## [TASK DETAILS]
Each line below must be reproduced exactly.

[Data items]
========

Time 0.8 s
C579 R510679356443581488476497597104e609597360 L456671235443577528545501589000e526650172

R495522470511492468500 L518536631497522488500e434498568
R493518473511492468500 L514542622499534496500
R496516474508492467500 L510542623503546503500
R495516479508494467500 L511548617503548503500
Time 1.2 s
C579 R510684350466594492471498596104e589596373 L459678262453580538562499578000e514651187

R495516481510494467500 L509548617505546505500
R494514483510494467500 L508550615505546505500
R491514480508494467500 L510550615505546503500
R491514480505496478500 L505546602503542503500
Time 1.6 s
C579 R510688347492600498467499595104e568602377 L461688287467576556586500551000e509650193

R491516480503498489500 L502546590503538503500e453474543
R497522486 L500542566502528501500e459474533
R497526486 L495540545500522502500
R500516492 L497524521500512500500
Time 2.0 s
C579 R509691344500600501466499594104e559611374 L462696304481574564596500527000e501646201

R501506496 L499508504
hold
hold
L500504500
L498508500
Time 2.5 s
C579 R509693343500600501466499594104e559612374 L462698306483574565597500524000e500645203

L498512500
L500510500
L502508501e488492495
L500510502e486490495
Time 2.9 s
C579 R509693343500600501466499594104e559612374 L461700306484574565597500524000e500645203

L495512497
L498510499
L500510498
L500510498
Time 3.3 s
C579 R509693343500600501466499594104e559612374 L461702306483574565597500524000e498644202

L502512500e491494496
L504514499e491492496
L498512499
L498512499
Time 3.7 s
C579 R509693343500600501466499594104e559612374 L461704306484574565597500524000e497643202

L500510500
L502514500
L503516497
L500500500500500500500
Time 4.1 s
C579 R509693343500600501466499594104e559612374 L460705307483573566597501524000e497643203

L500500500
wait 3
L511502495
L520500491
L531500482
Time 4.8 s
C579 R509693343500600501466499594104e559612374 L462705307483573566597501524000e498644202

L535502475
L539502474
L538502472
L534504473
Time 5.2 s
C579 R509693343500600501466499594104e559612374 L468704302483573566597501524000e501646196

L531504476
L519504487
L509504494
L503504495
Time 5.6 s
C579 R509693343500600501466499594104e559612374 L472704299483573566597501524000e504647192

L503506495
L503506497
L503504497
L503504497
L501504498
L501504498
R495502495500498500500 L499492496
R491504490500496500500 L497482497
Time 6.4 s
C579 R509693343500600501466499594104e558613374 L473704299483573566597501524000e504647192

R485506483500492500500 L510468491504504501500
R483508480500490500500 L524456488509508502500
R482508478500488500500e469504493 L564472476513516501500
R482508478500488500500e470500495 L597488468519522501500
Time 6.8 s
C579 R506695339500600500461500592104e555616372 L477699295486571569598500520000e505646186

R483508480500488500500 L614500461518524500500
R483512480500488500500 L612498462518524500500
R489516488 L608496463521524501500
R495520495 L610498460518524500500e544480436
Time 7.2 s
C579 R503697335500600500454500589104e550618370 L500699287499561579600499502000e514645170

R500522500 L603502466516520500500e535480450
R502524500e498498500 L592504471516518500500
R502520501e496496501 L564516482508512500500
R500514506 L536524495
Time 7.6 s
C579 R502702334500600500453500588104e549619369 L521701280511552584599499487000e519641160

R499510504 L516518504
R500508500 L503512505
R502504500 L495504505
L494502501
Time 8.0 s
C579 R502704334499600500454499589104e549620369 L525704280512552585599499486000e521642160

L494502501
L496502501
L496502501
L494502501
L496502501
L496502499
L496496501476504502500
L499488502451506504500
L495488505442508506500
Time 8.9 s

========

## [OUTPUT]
Time 0.8 s
C579 R510679356443581488476497597104e609597360 L456671235443577528545501589000e526650172

R495522470511492468500 L518536631497522488500e434498568
R493518473511492468500 L514542622499534496500
R496516474508492467500 L510542623503546503500
R495516479508494467500 L511548617503548503500
Time 1.2 s
C579 R510684350466594492471498596104e589596373 L459678262453580538562499578000e514651187

R495516481510494467500 L509548617505546505500
R494514483510494467500 L508550615505546505500
R491514480508494467500 L510550615505546503500
R491514480505496478500 L505546602503542503500
Time 1.6 s
C579 R510688347492600498467499595104e568602377 L461688287467576556586500551000e509650193

R491516480503498489500 L502546590503538503500e453474543
R497522486 L500542566502528501500e459474533
R497526486 L495540545500522502500
R500516492 L497524521500512500500
Time 2.0 s
C579 R509691344500600501466499594104e559611374 L462696304481574564596500527000e501646201

R501506496 L499508504
hold
hold
L500504500
L498508500
Time 2.5 s
C579 R509693343500600501466499594104e559612374 L462698306483574565597500524000e500645203

L498512500
L500510500
L502508501e488492495
L500510502e486490495
Time 2.9 s
C579 R509693343500600501466499594104e559612374 L461700306484574565597500524000e500645203

L495512497
L498510499
L500510498
L500510498
Time 3.3 s
C579 R509693343500600501466499594104e559612374 L461702306483574565597500524000e498644202

L502512500e491494496
L504514499e491492496
L498512499
L498512499
Time 3.7 s
C579 R509693343500600501466499594104e559612374 L461704306484574565597500524000e497643202

L500510500
L502514500
L503516497
L500500500500500500500
Time 4.1 s
C579 R509693343500600501466499594104e559612374 L460705307483573566597501524000e497643203

L500500500
wait 3
L511502495
L520500491
L531500482
Time 4.8 s
C579 R509693343500600501466499594104e559612374 L462705307483573566597501524000e498644202

L535502475
L539502474
L538502472
L534504473
Time 5.2 s
C579 R509693343500600501466499594104e559612374 L468704302483573566597501524000e501646196

L531504476
L519504487
L509504494
L503504495
Time 5.6 s
C579 R509693343500600501466499594104e559612374 L472704299483573566597501524000e504647192

L503506495
L503506497
L503504497
L503504497
L501504498
L501504498
R495502495500498500500 L499492496
R491504490500496500500 L497482497
Time 6.4 s
C579 R509693343500600501466499594104e558613374 L473704299483573566597501524000e504647192

R485506483500492500500 L510468491504504501500
R483508480500490500500 L524456488509508502500
R482508478500488500500e469504493 L564472476513516501500
R482508478500488500500e470500495 L597488468519522501500
Time 6.8 s
C579 R506695339500600500461500592104e555616372 L477699295486571569598500520000e505646186

R483508480500488500500 L614500461518524500500
R483512480500488500500 L612498462518524500500
R489516488 L608496463521524501500
R495520495 L610498460518524500500e544480436
Time 7.2 s
C579 R503697335500600500454500589104e550618370 L500699287499561579600499502000e514645170

R500522500 L603502466516520500500e535480450
R502524500e498498500 L592504471516518500500
R502520501e496496501 L564516482508512500500
R500514506 L536524495
Time 7.6 s
C579 R502702334500600500453500588104e549619369 L521701280511552584599499487000e519641160

R499510504 L516518504
R500508500 L503512505
R502504500 L495504505
L494502501
Time 8.0 s
C579 R502704334499600500454499589104e549620369 L525704280512552585599499486000e521642160

L494502501
L496502501
L496502501
L494502501
L496502501
L496502499
L496496501476504502500
L499488502451506504500
L495488505442508506500
Time 8.9 s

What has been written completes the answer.